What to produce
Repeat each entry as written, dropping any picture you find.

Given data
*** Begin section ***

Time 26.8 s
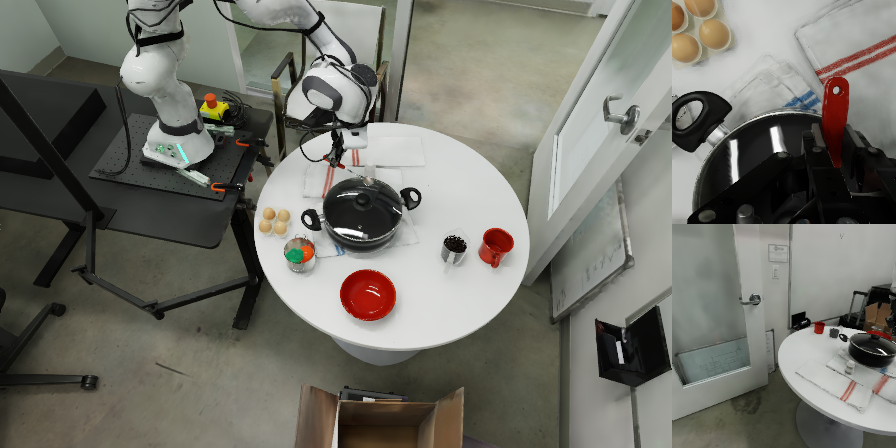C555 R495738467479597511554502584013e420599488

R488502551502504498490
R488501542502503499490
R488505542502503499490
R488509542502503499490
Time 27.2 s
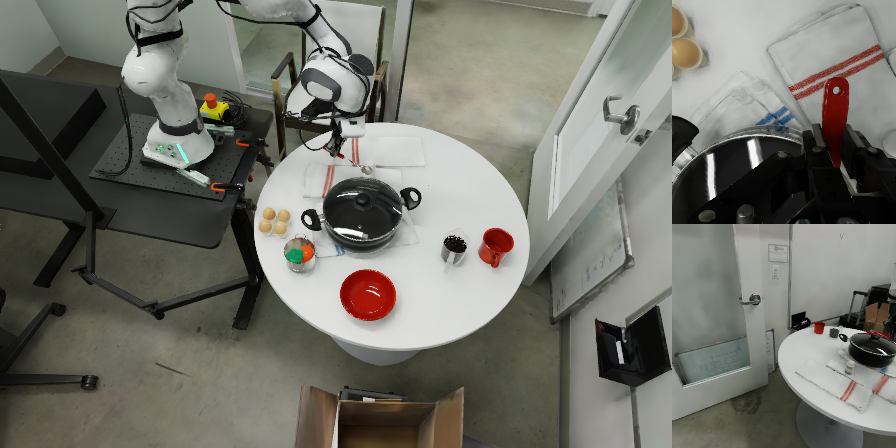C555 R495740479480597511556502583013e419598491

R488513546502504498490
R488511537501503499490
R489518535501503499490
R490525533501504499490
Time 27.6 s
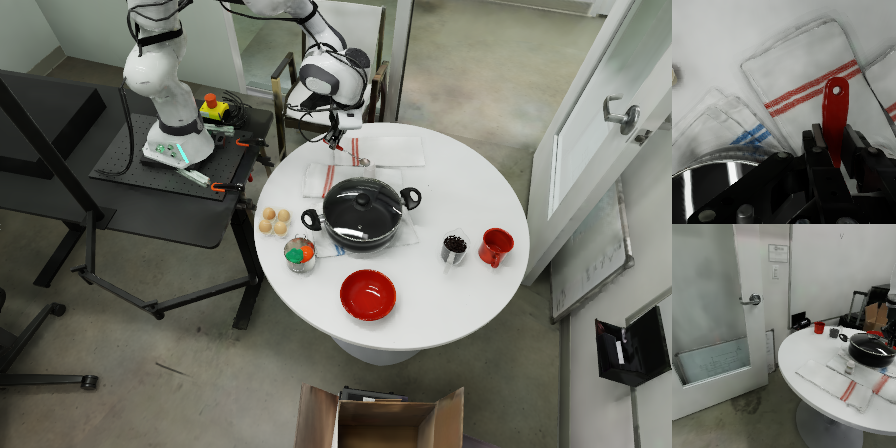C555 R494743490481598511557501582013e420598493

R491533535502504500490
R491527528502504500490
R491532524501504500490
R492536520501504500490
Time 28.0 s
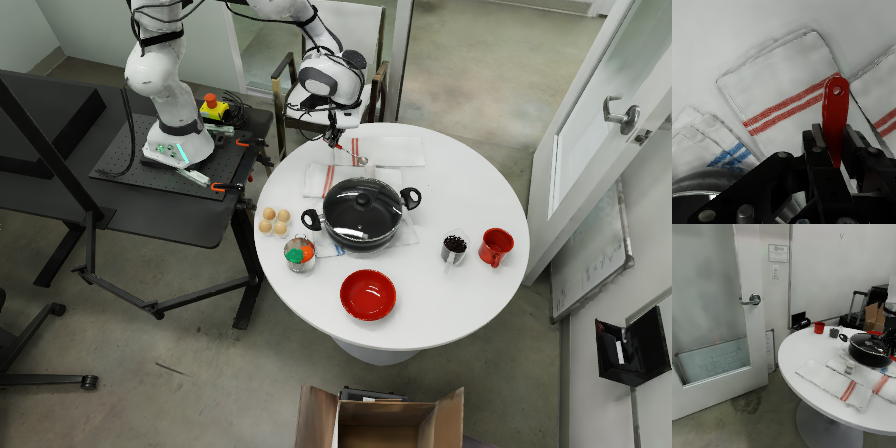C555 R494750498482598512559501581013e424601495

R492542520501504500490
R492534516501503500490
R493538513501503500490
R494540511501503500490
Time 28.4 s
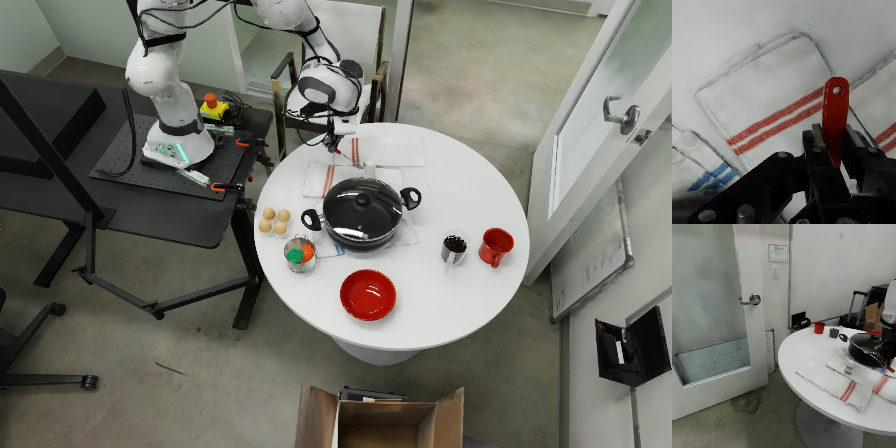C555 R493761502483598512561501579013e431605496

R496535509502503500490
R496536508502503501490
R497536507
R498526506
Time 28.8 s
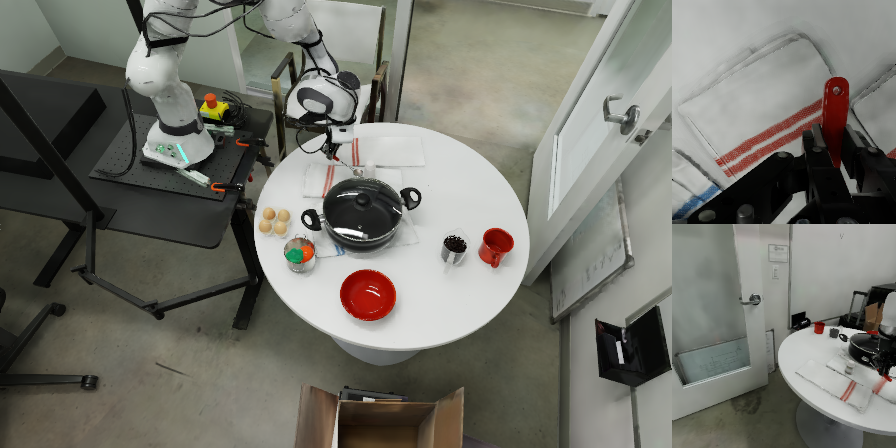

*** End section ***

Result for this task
Time 26.8 s
C555 R495738467479597511554502584013e420599488

R488502551502504498490
R488501542502503499490
R488505542502503499490
R488509542502503499490
Time 27.2 s
C555 R495740479480597511556502583013e419598491

R488513546502504498490
R488511537501503499490
R489518535501503499490
R490525533501504499490
Time 27.6 s
C555 R494743490481598511557501582013e420598493

R491533535502504500490
R491527528502504500490
R491532524501504500490
R492536520501504500490
Time 28.0 s
C555 R494750498482598512559501581013e424601495

R492542520501504500490
R492534516501503500490
R493538513501503500490
R494540511501503500490
Time 28.4 s
C555 R493761502483598512561501579013e431605496

R496535509502503500490
R496536508502503501490
R497536507
R498526506
Time 28.8 s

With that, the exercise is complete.